When the Bayes option is set to T, MC_fit identifies the best fit model as the model with the highest Bayes score:

(14)¶\[\text{Bayes-score} = -\ln(\text{misfit}) \prod pp_j\]

where \(pp_j\), the prior probability of inversion parameter j, is computed assuming a normal distribution as:

(15)¶\[pp_j = \frac{1}{\sqrt{2 \pi \sigma_j^2}} \exp \left[ -\frac{1}{2} \left( \frac{p_j - p_{j,\text{mid}}}{\sigma_j} \right)^2 \right]\]

where \(p_j\) is the value of parameter \(j\), \(p_{j,\text{mid}}\) is the midpoint of the specified range of \(p_j\). The coordinate of the centroid of the inversion parameter ranges (\(\{p_{1,\text{mid}} ... {p_{n,\text{mid}}\)) represents the prior estimate of the most probable inversion parameter values.

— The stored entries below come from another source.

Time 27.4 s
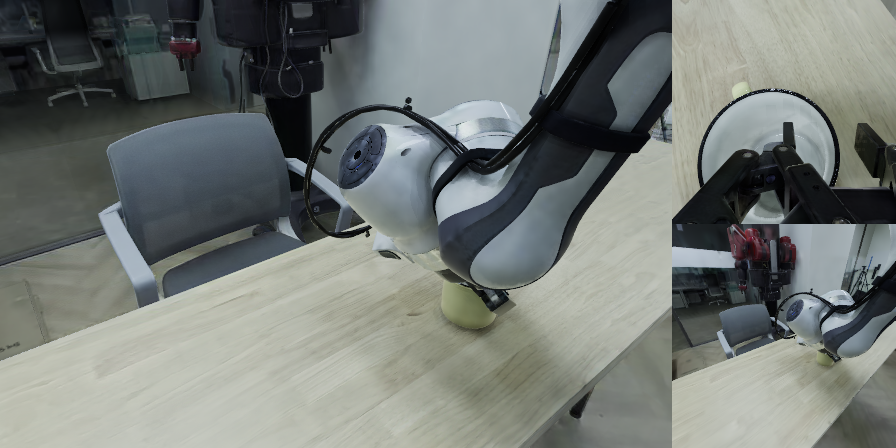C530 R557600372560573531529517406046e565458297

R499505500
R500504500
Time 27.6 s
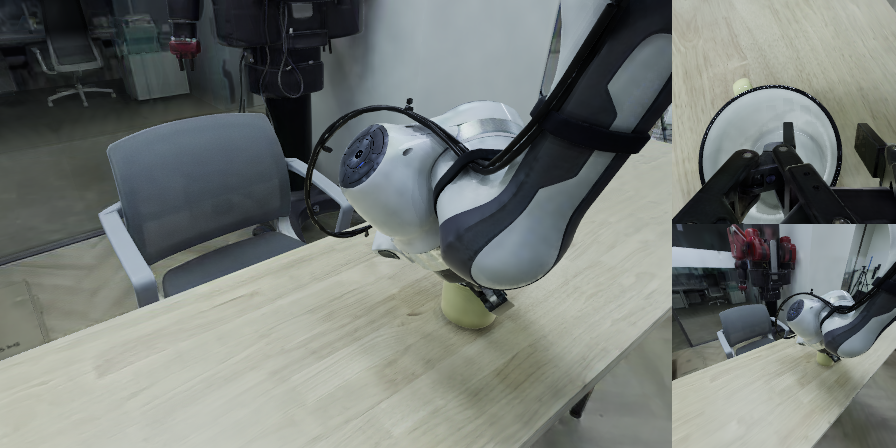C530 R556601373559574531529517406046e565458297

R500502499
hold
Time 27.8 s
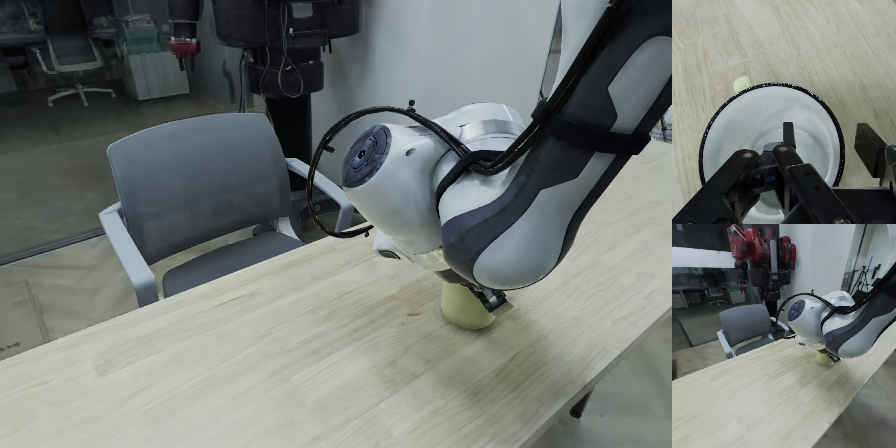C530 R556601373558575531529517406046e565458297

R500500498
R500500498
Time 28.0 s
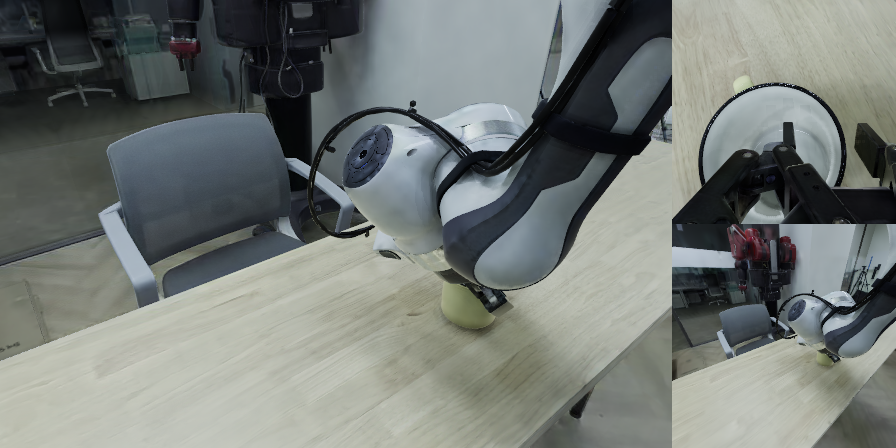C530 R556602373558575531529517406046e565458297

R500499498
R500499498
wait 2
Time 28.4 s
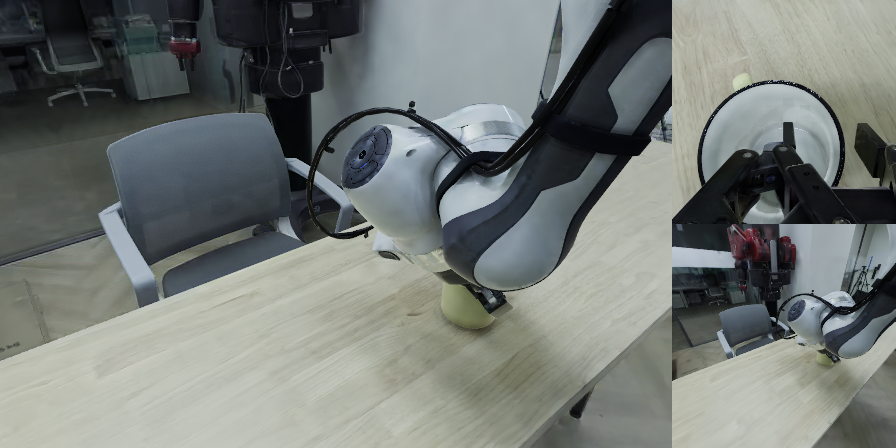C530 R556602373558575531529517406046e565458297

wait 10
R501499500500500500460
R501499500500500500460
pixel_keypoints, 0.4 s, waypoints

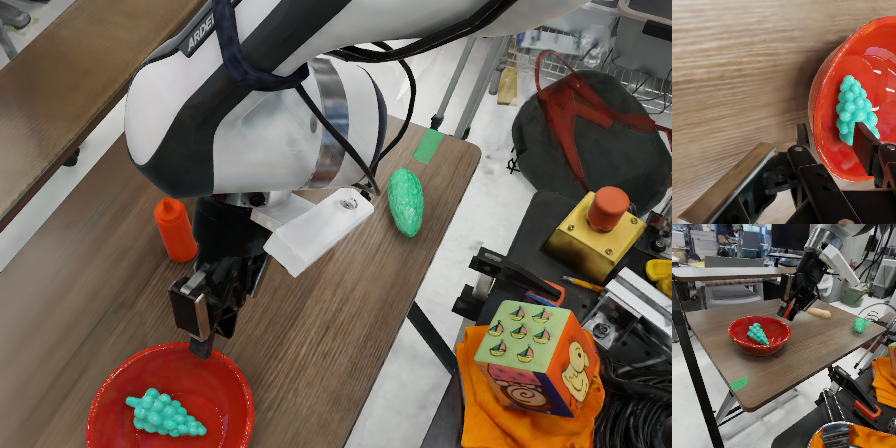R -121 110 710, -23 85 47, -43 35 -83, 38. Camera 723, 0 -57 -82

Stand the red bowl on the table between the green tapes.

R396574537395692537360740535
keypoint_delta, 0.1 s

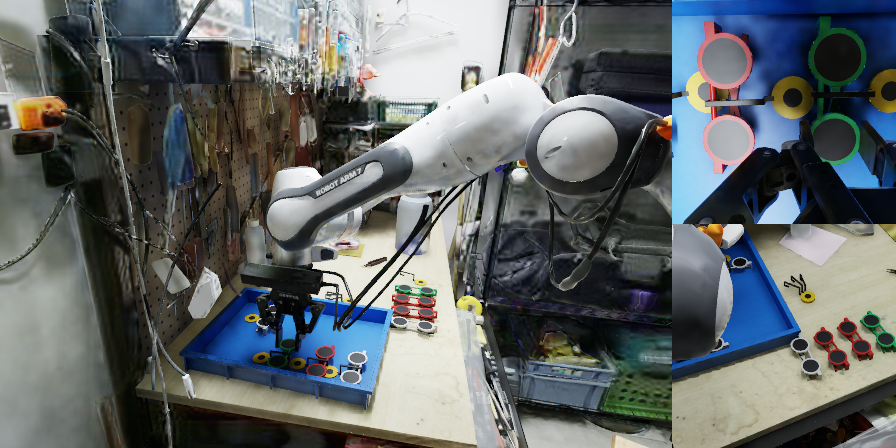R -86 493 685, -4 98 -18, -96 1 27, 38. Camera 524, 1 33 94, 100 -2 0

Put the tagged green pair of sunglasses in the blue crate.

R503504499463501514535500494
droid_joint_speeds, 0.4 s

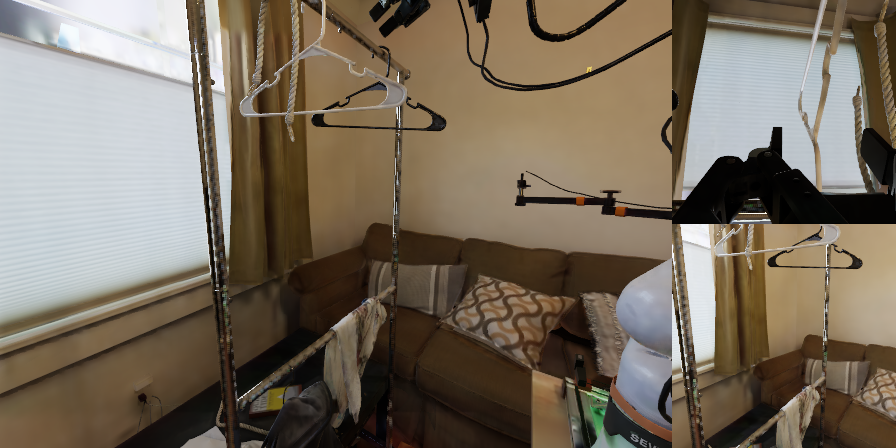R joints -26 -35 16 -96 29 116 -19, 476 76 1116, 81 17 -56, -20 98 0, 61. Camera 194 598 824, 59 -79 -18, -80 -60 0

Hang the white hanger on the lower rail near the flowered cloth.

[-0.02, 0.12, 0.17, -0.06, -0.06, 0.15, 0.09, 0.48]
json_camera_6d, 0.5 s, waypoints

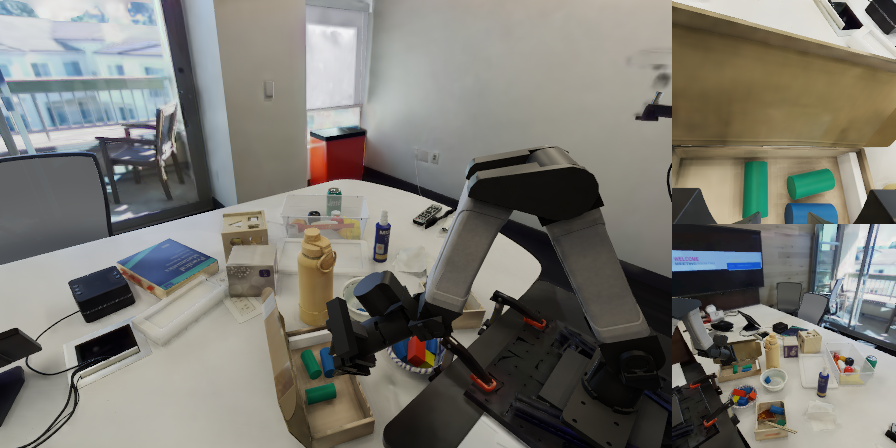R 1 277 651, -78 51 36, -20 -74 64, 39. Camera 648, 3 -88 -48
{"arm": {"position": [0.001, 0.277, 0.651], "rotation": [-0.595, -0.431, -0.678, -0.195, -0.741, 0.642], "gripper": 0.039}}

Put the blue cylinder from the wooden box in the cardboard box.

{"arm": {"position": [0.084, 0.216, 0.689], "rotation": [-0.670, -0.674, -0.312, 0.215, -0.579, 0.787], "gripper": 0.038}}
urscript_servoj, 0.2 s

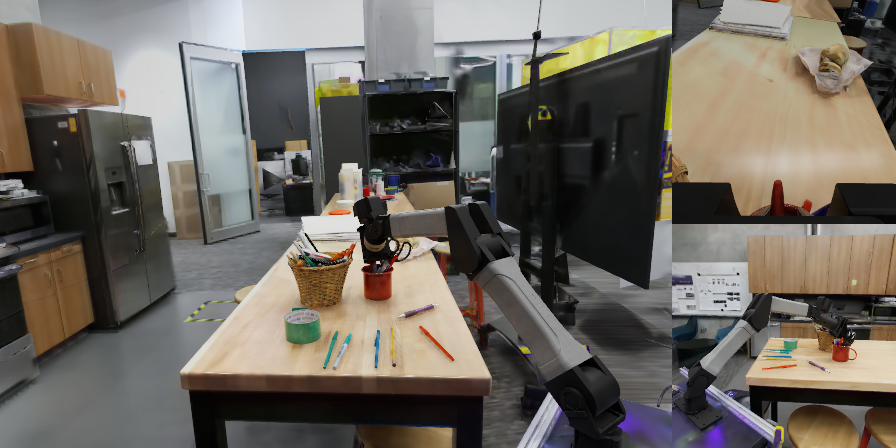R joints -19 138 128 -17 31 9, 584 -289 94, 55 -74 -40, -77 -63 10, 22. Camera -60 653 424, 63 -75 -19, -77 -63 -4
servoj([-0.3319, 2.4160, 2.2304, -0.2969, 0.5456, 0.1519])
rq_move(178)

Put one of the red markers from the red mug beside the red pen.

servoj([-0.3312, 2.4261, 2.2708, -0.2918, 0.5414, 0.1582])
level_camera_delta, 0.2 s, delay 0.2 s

In MC_fit_plot output this coordinate is identified asthe MPP coordinate (black diamond, Fig. 1).

The standard deviation of \(p_j\), \(\sigma_j\), is estimated from the specified range for the parameter, \(d_j\), as:

(16)¶\[\sigma_j = \frac{d_j}{c}\]

where the constant \(c\) is set by the range_to_sigma option. The default value of \(c\) is 4, which implies:

\(d_j\) corresponds to ±2 \(\sigma_j\)
there is a ca 95% prior probability that the true value of \(p_j\) lies within its specified range.
\(pp_j\) drops from 0.399 at \(p_{j,\text{mid}}\) to 0.054 at the limits of its specified range.

Bayes scoring discourages the selection of models with extreme parameter values that may fit the data well but are less plausible a priori. The strength of the penalty is controlled by the range_to_sigma option. By default, the prior_probability_PT_only option dictates that the summation in Eq 15 includes only the prior probabilities of pressure and temperature. Bayes scoring should only be used when there is good reason to believe that the true values of the inversion parameters lie near the center of their specified ranges.

—

Multiple Assemblages and/or Experiments¶

When multiple phase assemblages and/or experiments are modeled simultaneously, the misfit of each assemblage/experiment is calculated separately, and MC_fit optimizes the total to identify the best fit model.